Tailhook Controversy

Kelso attended the 1991 Tailhook Association meeting in Las Vegas (his second time) at the urging of his senior aviation advisors to gain first-hand information from aviators who were part of Operation Desert Storm following Iraq's invasion of Kuwait. In the months following this meeting, allegations of sexual harassment of hotel guests and other sexual misconduct on the part of naval aviators surfaced. Following several lengthy investigations, more than 100 aviators were implicated in overt acts of sexual misconduct. None were court-martialed, though over half of those implicated were informally disciplined and the careers of several senior officers were essentially ended.

Secretary of the Navy Lawrence Garrett ultimately resigned and Kelso was forced to retire two months early amid the scandal and aviator complaints that he had failed to ensure due process for accused personnel. Nonetheless, the Navy and its leadership were roundly criticized for minor punishments handed out to a few officers. Kelso offered his resignation to President Clinton during this time, but President Clinton rejected this offer. Kelso was succeeded as CNO by Admiral Jeremy M. Boorda on 23 April 1994.

Interference by Senator Barbara Boxer

Shortly before his retirement, Senator Barbara Boxer (D-CA) attempted to punish Admiral Kelso by recommending a reduction in rank from four-star Admiral to two-star Rear Admiral (Upper Half). Under Congressional law, all military promotions for flag officers to have three or four stars are at the behest of the Senate, and said promotions can be revoked, as was the case of Pacific Fleet Commander Husband Kimmel following the Pearl Harbor attack, who was demoted from 4-star to 2-star rank; and Richard Dunleavy, Kelso's Assistant Chief of Naval Operations for Air Warfare, who was demoted from 3-star to 2-star rank as a result of Tailhook. Boxer claimed Kelso was deserving of punishment on the grounds that as the Navy's top officer, he bore ultimate responsibility for what happened at Tailhook.

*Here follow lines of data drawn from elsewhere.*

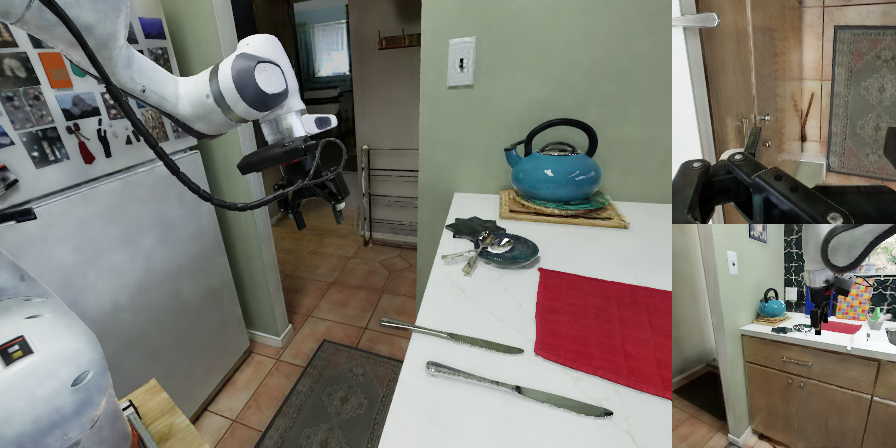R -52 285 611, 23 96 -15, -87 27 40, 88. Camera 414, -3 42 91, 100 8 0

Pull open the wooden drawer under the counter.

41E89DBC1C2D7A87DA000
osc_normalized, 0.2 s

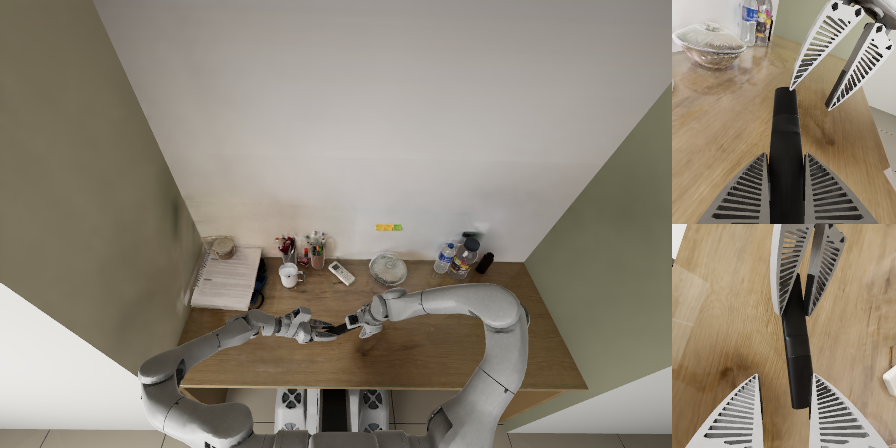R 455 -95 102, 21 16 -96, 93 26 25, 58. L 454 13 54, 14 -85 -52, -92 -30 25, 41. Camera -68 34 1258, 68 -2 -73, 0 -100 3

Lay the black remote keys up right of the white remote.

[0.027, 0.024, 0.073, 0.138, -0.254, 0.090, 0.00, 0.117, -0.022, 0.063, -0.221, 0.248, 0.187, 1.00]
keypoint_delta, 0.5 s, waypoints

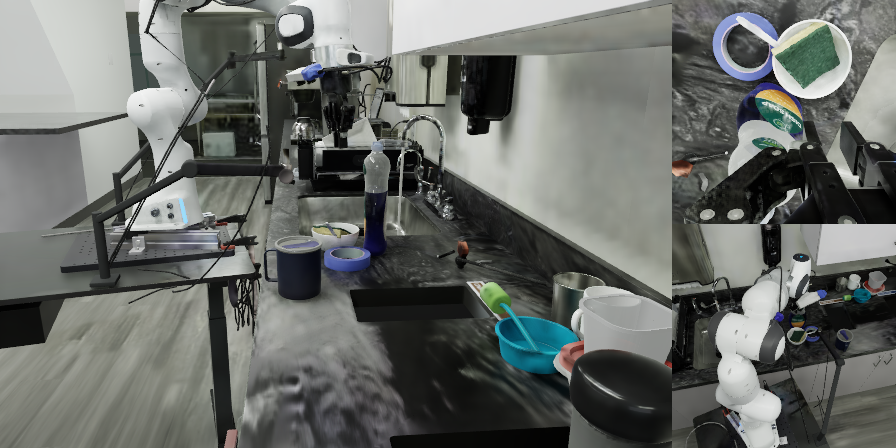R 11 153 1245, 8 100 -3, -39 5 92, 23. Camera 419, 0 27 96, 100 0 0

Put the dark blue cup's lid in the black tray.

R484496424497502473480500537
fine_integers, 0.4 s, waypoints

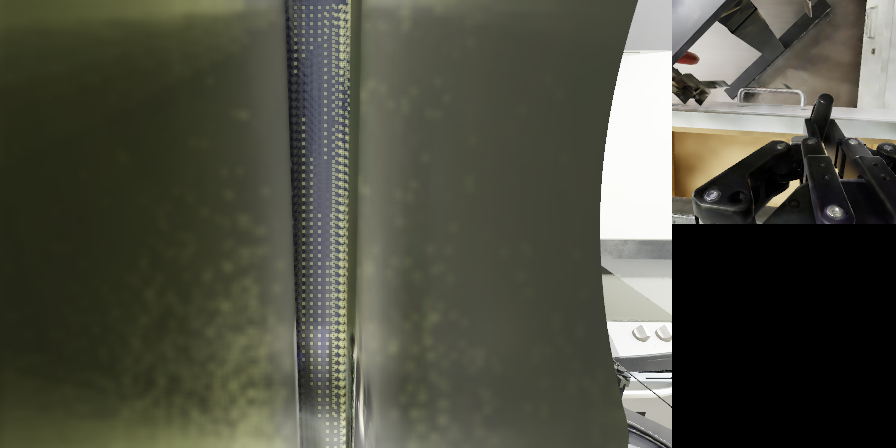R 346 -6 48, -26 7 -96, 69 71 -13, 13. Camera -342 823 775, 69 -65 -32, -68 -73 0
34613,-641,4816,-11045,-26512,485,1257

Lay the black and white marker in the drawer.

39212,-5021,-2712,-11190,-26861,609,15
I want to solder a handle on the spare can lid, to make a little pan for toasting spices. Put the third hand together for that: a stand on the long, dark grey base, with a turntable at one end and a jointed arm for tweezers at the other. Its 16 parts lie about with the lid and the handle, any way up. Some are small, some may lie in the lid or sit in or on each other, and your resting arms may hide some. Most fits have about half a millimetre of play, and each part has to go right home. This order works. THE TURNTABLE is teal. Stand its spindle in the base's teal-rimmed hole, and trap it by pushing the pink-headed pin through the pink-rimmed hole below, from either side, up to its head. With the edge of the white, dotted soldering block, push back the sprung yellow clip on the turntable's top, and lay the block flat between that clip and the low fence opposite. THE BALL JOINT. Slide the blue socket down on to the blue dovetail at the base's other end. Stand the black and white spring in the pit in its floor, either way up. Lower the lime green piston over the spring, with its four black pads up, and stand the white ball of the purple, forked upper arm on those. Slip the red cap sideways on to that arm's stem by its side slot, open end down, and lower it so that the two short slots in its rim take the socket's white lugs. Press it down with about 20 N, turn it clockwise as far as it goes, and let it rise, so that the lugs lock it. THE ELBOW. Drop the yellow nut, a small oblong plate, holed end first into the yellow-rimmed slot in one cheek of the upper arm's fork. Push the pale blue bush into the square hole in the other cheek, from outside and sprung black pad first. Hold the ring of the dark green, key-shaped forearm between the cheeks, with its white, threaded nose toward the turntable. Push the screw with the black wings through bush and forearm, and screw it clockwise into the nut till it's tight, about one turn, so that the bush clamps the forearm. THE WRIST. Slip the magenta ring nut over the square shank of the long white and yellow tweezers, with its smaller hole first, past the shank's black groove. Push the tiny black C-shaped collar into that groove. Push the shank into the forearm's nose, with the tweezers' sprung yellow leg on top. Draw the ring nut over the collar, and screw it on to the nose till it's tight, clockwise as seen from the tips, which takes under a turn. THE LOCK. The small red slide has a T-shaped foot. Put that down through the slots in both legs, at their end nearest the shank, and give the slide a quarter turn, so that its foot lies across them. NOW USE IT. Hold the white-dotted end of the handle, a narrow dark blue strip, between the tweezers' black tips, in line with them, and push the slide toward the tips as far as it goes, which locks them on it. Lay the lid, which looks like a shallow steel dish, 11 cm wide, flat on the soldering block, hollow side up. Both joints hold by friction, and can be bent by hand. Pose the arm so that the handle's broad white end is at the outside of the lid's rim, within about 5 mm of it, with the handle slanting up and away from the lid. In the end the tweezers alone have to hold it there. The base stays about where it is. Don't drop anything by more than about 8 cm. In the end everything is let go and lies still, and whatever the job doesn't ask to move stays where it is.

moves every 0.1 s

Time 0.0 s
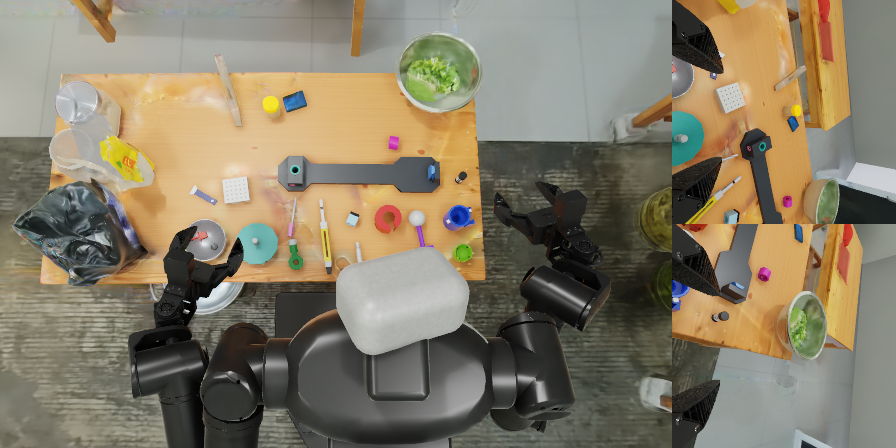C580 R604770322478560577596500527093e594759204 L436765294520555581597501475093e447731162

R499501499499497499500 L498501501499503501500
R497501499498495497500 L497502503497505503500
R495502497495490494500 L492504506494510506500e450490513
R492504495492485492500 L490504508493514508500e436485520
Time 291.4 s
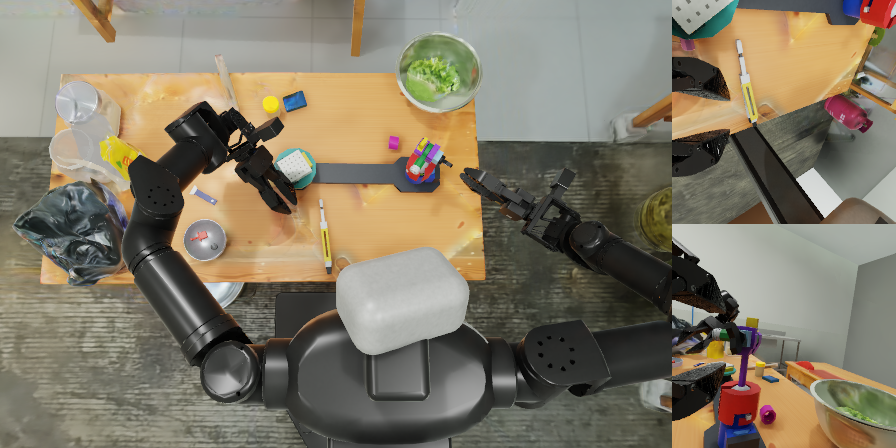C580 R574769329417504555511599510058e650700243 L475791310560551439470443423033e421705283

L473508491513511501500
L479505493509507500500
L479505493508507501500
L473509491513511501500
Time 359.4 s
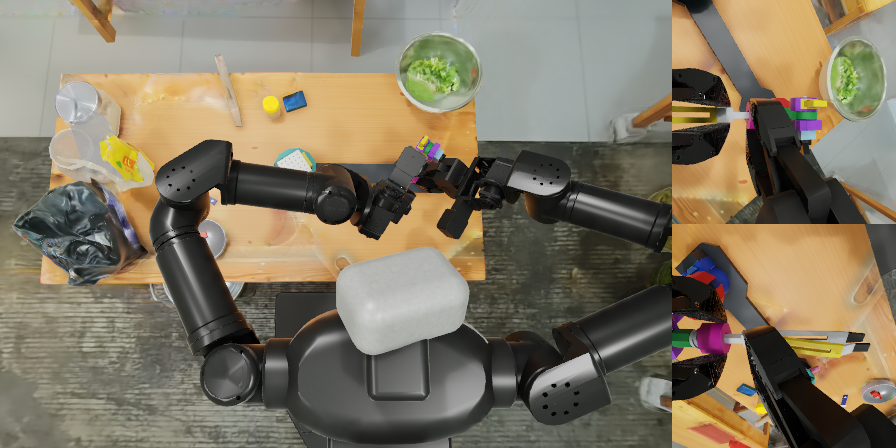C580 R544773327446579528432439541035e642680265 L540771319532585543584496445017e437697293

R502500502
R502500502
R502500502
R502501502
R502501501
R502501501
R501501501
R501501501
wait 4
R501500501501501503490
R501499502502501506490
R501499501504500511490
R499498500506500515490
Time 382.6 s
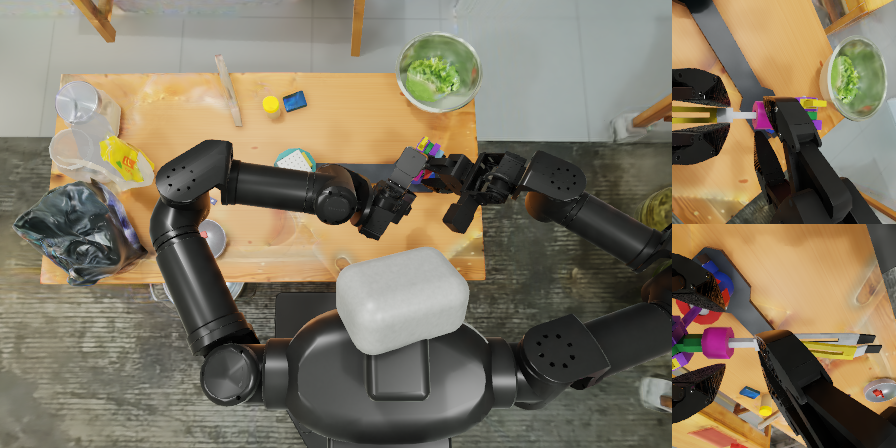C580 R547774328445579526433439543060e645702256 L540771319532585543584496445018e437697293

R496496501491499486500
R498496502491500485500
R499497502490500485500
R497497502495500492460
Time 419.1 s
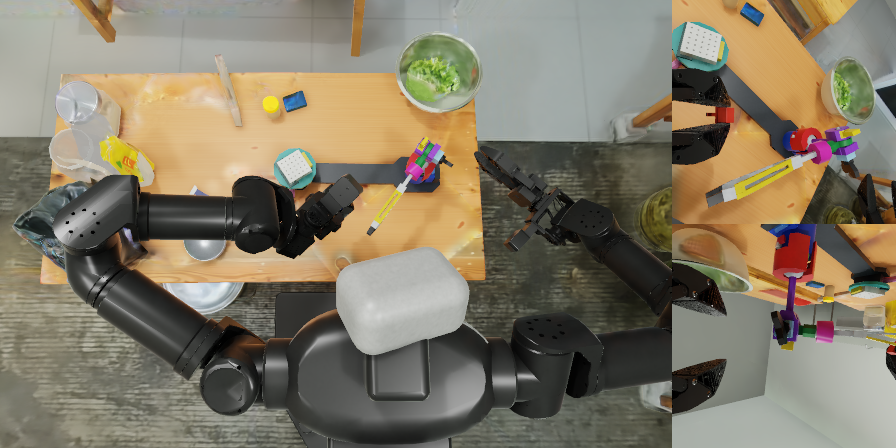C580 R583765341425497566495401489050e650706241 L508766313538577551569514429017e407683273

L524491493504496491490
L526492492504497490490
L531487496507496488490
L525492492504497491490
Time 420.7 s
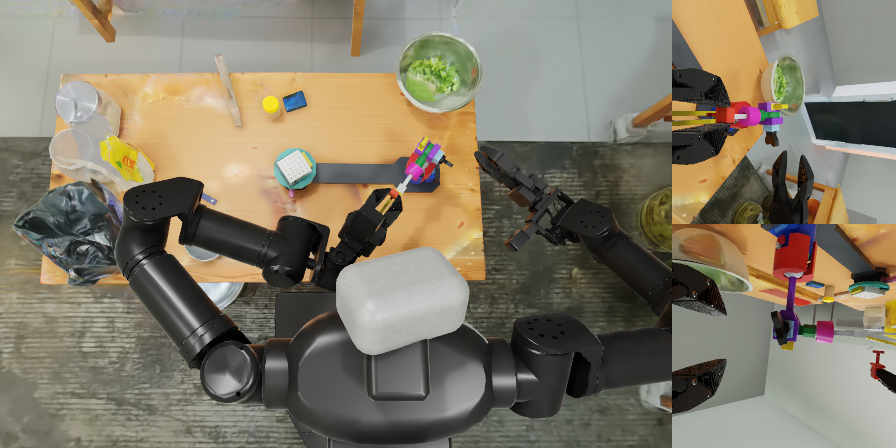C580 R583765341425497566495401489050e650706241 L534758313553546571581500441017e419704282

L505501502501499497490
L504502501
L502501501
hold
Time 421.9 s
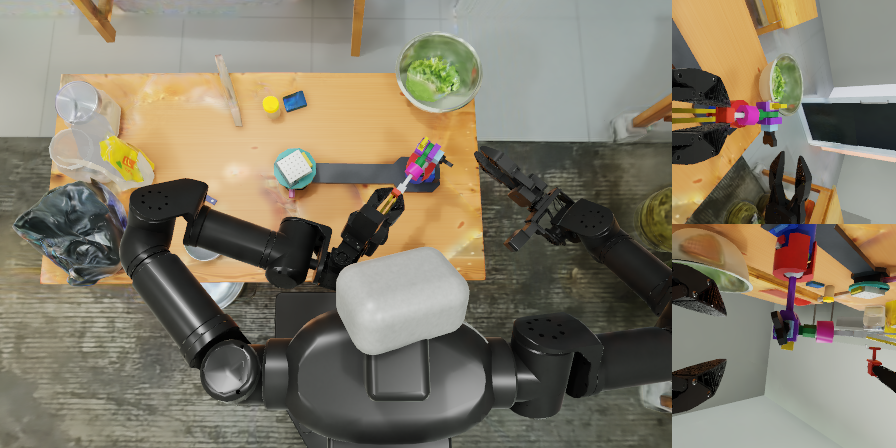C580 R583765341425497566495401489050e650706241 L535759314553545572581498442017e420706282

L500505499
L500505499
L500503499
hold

Boxer's attempt at punishment failed when a majority of Senators agreed that Kelso had taken the correct and proper actions in handling the affair. Accordingly, he was allowed to retire at his full four-star rank. Kelso's supporters praised his overhaul of officer training that eliminated the separate Aviation Officer Candidate School (AOCS) at NAS Pensacola, FL, for non-USNA and non-NROTC college graduates that had traditionally set many naval aviators and naval flight officers apart from their other officer peers, and for tough new policies on sexual harassment. Had Kelso been demoted, it would have been a significant loss in his military pension.

Medals and Awards

Defense Distinguished Service Medal
Navy Distinguished Service Medal (3 Awards)
Legion of Merit (4 Awards)
Meritorious Service Medal
Navy Commendation Medal

In Retirement

Admiral Kelso currently resides in his place of birth in Fayetteville, TN.